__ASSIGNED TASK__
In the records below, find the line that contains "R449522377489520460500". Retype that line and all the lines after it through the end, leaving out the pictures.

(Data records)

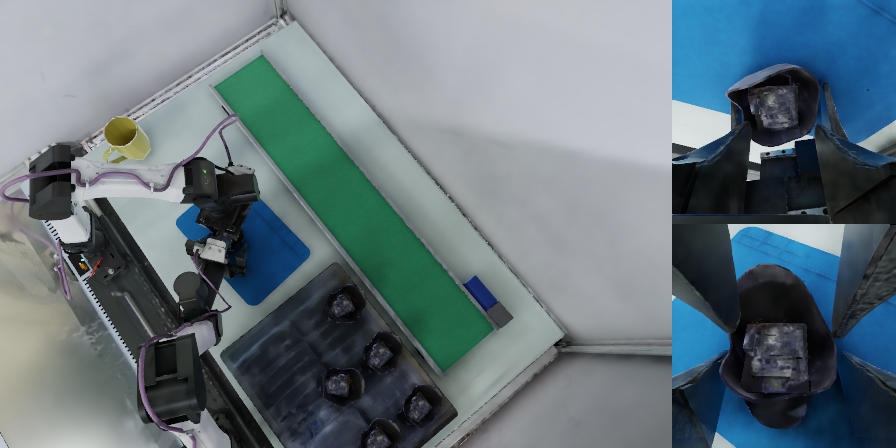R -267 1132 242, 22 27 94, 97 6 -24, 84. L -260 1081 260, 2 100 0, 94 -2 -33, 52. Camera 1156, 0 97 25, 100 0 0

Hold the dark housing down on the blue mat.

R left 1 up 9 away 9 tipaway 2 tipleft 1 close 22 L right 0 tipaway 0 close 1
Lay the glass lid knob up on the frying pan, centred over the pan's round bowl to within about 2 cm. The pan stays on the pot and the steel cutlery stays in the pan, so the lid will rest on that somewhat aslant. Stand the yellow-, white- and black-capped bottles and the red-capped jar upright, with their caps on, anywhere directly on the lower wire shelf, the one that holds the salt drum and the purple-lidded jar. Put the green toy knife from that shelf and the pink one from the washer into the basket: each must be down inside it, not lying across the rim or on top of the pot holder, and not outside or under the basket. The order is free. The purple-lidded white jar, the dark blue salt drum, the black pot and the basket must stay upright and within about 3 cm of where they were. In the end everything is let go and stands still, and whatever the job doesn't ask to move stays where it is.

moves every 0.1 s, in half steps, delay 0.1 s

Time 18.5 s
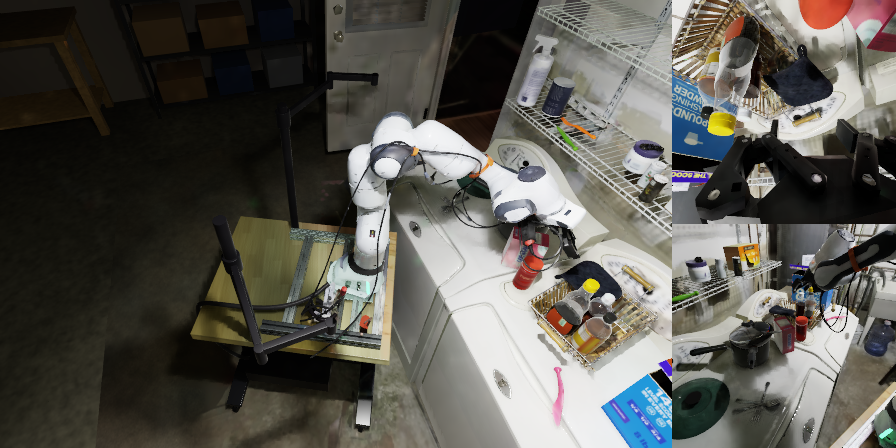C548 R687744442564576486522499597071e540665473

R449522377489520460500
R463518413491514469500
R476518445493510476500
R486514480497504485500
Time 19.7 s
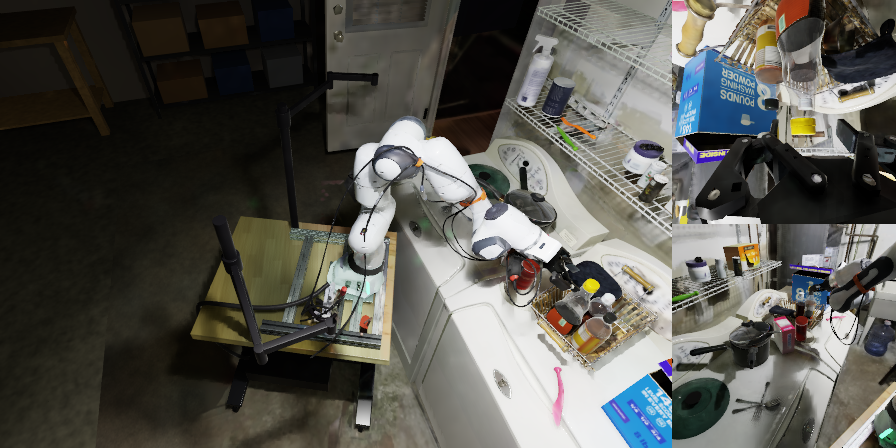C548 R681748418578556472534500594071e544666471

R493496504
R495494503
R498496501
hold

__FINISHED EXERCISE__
R449522377489520460500
R463518413491514469500
R476518445493510476500
R486514480497504485500
Time 19.7 s
C548 R681748418578556472534500594071e544666471

R493496504
R495494503
R498496501
hold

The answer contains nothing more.